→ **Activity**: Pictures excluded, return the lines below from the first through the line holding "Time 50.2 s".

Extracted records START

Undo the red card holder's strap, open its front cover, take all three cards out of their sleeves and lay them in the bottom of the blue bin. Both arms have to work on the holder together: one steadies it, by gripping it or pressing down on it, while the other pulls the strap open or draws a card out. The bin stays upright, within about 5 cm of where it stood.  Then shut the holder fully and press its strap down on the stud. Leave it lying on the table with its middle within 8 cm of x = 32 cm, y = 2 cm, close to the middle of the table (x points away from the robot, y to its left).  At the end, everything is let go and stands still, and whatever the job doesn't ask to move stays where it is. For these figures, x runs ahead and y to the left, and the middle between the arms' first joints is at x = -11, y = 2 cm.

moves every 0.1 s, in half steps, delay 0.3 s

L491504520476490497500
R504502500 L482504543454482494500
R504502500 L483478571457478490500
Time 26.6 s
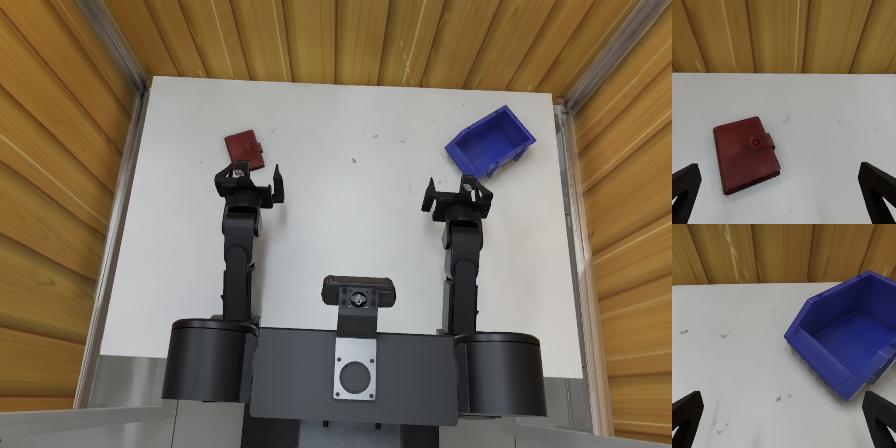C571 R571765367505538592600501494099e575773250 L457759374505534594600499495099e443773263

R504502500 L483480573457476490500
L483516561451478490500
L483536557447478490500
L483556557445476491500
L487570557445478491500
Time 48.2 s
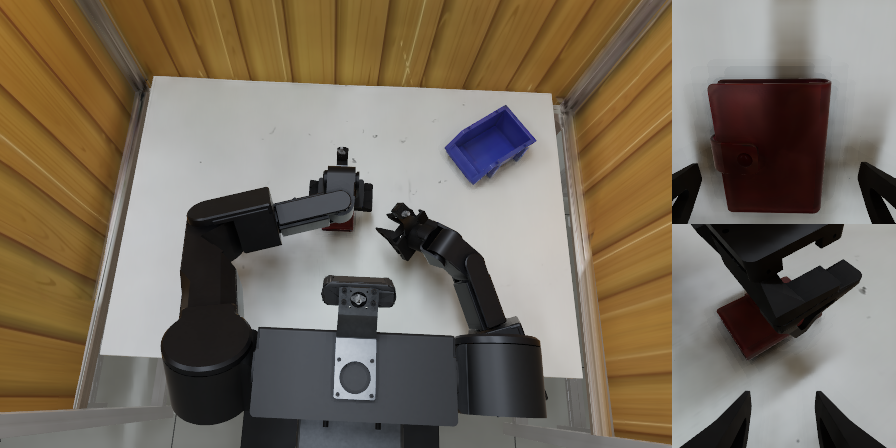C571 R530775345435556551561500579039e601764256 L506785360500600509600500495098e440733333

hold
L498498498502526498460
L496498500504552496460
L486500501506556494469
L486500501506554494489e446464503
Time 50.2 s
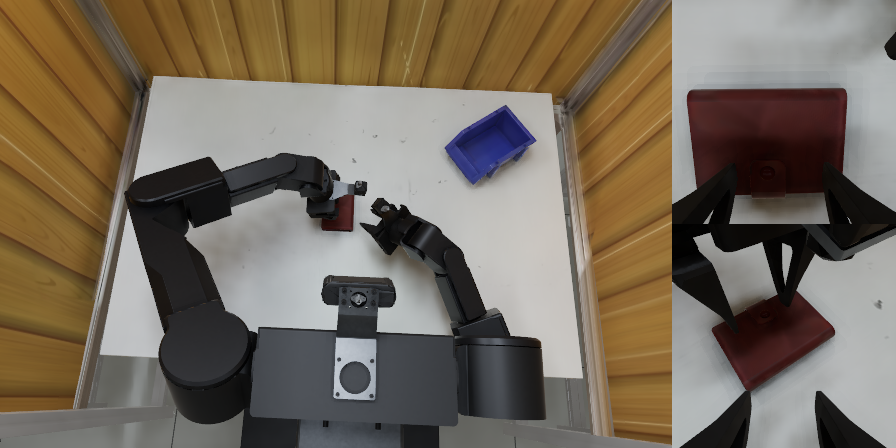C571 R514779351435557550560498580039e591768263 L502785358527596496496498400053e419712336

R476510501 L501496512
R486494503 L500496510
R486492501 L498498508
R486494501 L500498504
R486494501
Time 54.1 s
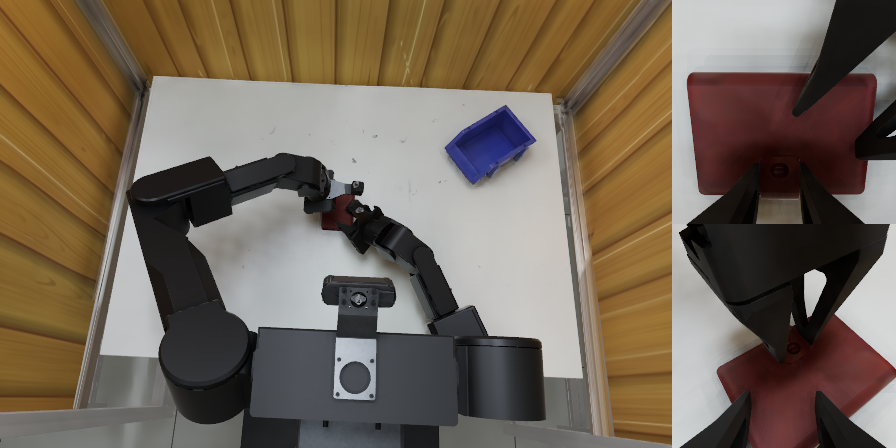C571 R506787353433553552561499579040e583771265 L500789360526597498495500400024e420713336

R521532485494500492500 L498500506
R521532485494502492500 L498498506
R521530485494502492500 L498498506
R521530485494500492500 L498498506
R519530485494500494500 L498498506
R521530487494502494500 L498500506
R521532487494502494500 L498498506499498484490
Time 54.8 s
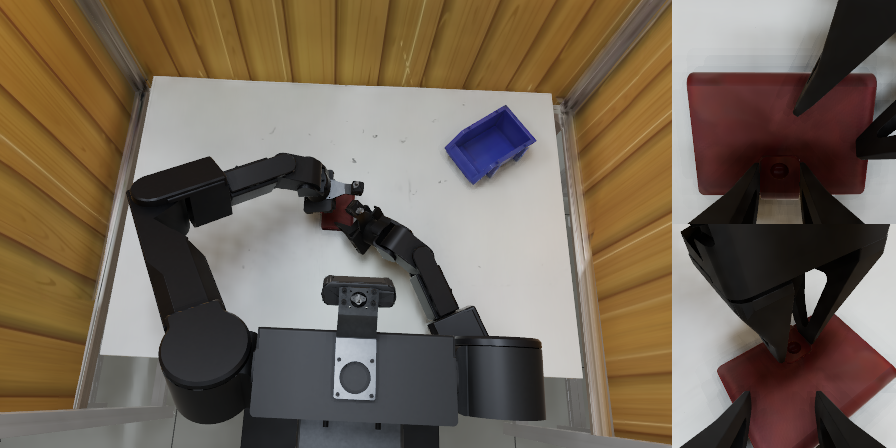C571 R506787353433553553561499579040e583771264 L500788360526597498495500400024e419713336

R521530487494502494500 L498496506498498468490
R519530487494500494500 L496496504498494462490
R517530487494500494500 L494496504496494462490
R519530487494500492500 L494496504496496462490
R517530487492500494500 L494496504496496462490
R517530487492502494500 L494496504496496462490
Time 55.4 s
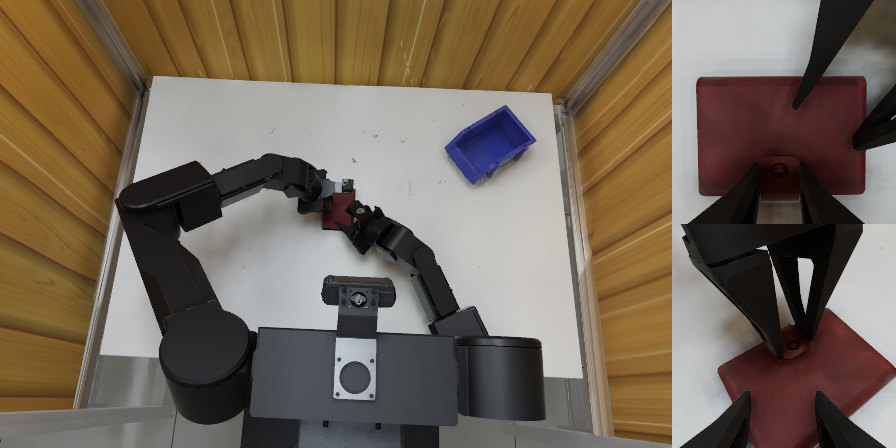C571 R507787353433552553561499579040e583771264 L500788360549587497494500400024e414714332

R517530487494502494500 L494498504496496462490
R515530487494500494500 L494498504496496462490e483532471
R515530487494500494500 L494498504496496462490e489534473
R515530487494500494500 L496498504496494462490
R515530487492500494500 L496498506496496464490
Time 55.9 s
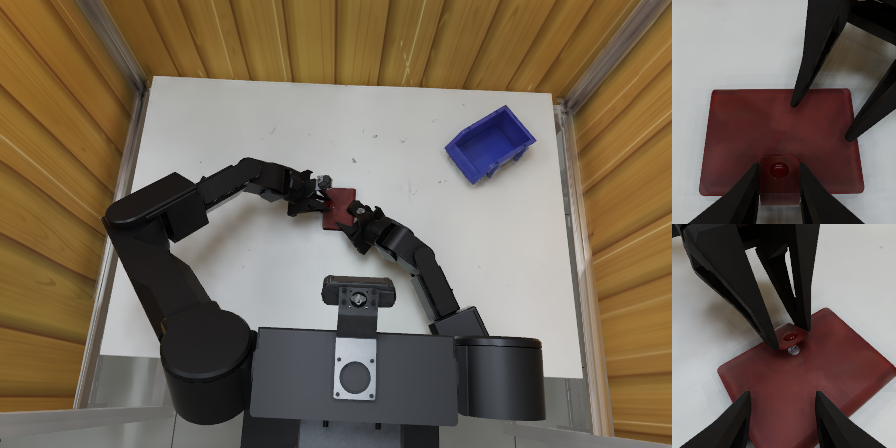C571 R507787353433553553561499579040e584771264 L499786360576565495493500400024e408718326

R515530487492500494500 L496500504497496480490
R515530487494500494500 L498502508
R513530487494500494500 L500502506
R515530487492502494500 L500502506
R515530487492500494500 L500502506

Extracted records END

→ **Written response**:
Undo the red card holder's strap, open its front cover, take all three cards out of their sleeves and lay them in the bottom of the blue bin. Both arms have to work on the holder together: one steadies it, by gripping it or pressing down on it, while the other pulls the strap open or draws a card out. The bin stays upright, within about 5 cm of where it stood.  Then shut the holder fully and press its strap down on the stud. Leave it lying on the table with its middle within 8 cm of x = 32 cm, y = 2 cm, close to the middle of the table (x points away from the robot, y to its left).  At the end, everything is let go and stands still, and whatever the job doesn't ask to move stays where it is. For these figures, x runs ahead and y to the left, and the middle between the arms' first joints is at x = -11, y = 2 cm.

moves every 0.1 s, in half steps, delay 0.3 s

L491504520476490497500
R504502500 L482504543454482494500
R504502500 L483478571457478490500
Time 26.6 s
C571 R571765367505538592600501494099e575773250 L457759374505534594600499495099e443773263

R504502500 L483480573457476490500
L483516561451478490500
L483536557447478490500
L483556557445476491500
L487570557445478491500
Time 48.2 s
C571 R530775345435556551561500579039e601764256 L506785360500600509600500495098e440733333

hold
L498498498502526498460
L496498500504552496460
L486500501506556494469
L486500501506554494489e446464503
Time 50.2 s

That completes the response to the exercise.